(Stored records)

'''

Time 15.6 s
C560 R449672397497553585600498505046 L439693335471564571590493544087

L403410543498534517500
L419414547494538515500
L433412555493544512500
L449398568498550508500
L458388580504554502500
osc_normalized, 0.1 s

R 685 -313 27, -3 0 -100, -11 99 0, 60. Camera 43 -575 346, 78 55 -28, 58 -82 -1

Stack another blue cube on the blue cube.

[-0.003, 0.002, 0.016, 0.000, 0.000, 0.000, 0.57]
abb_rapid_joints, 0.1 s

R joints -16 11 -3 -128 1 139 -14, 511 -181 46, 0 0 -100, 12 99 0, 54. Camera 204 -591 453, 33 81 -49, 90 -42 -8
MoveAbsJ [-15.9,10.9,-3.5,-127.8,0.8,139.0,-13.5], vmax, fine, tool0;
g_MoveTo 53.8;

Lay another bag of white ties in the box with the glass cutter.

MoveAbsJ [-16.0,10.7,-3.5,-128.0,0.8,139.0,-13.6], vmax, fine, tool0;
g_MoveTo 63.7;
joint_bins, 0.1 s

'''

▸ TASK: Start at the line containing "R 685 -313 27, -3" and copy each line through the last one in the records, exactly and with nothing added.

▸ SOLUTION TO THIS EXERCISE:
R 685 -313 27, -3 0 -100, -11 99 0, 60. Camera 43 -575 346, 78 55 -28, 58 -82 -1

Stack another blue cube on the blue cube.

[-0.003, 0.002, 0.016, 0.000, 0.000, 0.000, 0.57]
abb_rapid_joints, 0.1 s

R joints -16 11 -3 -128 1 139 -14, 511 -181 46, 0 0 -100, 12 99 0, 54. Camera 204 -591 453, 33 81 -49, 90 -42 -8
MoveAbsJ [-15.9,10.9,-3.5,-127.8,0.8,139.0,-13.5], vmax, fine, tool0;
g_MoveTo 53.8;

Lay another bag of white ties in the box with the glass cutter.

MoveAbsJ [-16.0,10.7,-3.5,-128.0,0.8,139.0,-13.6], vmax, fine, tool0;
g_MoveTo 63.7;
joint_bins, 0.1 s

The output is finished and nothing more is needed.